2- those seat belt bolts on the center tower are 7/16-20
 
Rauq
What are the chances you think you have the wrong seat belt bolts because there's powdercoat in the threads? I haven't looked back to verify, but @Rttoys spec above sounds right to me. Worth noting there's a specific need for these to be shoulder bolts of a specific diameter, as I recall, and I recall that because they were supposed to come from Corbeau with the harnesses and mine didn't and DFKC had to poke Corbeau to get them sent out to me.
 
newbtrying
newbtrying
What are the chances you think you have the wrong seat belt bolts because there's powdercoat in the threads? I haven't looked back to verify, but @Rttoys spec above sounds right to me. Worth noting there's a specific need for these to be shoulder bolts of a specific diameter, as I recall, and I recall that because they were supposed to come from Corbeau with the harnesses and mine didn't and DFKC had to poke Corbeau to get them sent out to me.


What this means to me is that I should reach out to Adam about this via email, and I'll likely have to have some shorter shoulder bolts sent out for this tunnel connection?

I'm half tempted to just go buy a short 7/16-20 bolt, washer, and lock washer and install it that way. I don't really understand how a small amount of play between the harness attachment around the bolt would make it any less secure or safe.
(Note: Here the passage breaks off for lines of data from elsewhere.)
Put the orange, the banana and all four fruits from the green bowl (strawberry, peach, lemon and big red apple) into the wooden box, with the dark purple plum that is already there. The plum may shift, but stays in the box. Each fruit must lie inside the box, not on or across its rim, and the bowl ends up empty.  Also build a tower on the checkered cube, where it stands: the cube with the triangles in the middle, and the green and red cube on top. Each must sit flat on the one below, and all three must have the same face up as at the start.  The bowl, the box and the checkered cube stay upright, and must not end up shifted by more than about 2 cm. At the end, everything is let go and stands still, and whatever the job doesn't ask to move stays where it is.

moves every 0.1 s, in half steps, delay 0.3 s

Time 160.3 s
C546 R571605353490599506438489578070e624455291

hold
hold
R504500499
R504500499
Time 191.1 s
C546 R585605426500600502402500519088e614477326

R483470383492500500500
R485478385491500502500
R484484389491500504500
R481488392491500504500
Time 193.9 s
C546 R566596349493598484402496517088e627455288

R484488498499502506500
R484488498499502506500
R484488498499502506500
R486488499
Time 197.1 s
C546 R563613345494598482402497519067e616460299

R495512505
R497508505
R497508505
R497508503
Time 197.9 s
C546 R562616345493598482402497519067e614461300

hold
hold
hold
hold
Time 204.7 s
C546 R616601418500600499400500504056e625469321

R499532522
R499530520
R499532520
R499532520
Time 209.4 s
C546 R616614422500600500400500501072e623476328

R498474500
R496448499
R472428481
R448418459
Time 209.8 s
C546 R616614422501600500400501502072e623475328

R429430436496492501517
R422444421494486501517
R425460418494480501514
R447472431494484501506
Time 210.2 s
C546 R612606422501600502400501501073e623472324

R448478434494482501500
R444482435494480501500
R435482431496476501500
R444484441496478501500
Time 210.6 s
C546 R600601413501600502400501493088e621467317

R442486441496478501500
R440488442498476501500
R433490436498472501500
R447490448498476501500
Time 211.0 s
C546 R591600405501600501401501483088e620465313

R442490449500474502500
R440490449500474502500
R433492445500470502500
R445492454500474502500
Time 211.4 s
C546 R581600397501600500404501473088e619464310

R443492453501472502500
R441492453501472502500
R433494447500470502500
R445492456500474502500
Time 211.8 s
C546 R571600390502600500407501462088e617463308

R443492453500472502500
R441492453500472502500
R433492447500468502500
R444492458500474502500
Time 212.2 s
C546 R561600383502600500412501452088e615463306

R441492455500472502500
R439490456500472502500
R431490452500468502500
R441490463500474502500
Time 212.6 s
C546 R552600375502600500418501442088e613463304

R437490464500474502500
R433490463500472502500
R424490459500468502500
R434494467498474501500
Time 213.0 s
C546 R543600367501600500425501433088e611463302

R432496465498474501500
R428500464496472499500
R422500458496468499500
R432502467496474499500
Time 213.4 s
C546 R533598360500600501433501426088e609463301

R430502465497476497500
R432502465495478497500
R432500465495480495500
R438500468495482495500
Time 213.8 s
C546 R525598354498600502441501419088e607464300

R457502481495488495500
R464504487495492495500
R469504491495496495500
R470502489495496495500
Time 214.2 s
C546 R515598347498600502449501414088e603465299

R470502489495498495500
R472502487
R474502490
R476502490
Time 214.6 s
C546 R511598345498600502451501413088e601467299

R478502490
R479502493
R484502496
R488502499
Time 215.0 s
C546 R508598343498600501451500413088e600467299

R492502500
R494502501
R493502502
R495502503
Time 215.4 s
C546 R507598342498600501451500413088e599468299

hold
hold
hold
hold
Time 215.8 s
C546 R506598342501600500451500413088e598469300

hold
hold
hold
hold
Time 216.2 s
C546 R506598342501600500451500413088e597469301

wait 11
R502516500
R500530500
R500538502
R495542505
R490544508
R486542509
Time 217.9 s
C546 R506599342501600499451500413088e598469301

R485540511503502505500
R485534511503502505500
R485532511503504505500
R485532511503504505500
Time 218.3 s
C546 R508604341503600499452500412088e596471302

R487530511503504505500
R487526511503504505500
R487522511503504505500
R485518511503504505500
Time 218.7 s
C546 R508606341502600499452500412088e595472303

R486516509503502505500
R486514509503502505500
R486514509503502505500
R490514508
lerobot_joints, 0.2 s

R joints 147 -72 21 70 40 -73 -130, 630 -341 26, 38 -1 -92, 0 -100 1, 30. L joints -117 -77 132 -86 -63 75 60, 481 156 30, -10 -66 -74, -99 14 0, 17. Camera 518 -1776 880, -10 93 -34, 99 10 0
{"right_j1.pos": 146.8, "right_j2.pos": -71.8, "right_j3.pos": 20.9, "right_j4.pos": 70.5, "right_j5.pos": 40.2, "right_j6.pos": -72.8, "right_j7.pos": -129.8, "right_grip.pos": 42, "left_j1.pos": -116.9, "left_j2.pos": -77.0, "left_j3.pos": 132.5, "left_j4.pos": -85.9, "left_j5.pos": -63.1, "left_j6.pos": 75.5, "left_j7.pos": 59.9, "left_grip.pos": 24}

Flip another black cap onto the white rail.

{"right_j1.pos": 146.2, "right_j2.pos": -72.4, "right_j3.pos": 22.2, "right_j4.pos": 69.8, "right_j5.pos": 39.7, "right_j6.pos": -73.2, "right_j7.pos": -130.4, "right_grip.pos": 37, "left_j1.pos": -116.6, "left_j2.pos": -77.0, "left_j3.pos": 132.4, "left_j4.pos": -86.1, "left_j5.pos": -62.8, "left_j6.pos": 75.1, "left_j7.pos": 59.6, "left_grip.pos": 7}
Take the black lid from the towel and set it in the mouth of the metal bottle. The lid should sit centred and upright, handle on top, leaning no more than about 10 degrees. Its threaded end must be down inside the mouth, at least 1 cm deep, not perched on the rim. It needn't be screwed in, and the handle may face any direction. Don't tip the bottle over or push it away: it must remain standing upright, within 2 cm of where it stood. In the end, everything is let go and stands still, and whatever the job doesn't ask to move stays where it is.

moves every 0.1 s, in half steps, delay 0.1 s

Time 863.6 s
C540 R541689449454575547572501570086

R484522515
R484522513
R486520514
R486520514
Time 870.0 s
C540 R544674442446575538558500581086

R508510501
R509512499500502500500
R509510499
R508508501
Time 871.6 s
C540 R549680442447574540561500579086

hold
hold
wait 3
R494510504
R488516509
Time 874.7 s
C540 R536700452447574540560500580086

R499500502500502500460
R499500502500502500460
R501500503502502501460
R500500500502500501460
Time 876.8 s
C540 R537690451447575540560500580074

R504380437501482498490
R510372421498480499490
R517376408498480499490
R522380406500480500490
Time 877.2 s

Here's my solution i guess: I'll email Adam, and in the meantime likely run a regular bolt until this shoulder bolt thing from Corbeau is sorted.
 
newbtrying
Are you using the spacer plate between the engine and transmission? This will change the air gap by about 0.100 inch if it is used or not.
Yes. I eyeballed the thickness of the bellhousing spacer at about 0.125" with a tape measure. AKA I did not measure with calipers like i should have.=

A few thoughts: 1) If 0.125" thick and i remove it, I'm at 0.125" airgap which is under spec. 2) If 0.100" thick, i'm at 0.150" air gap which is within spec. This leaves me with the question: Can i remove this bellhousing spacer and reinstall the trans? Will that cause me any problems other than changing the air gap measurement? - I emailed ZZP earlier with this exact question and I'm unsure if they'll respond... but I'd like to know the answer.

*EDIT* The bellhousing spacer measures 0.119" Which would put me out of spec if i removed it. I think I'd rather run the 0.25" air gap that I currently have with the TOB spacer. As the clutch wears, this air gap will decrease anyway, from my understanding.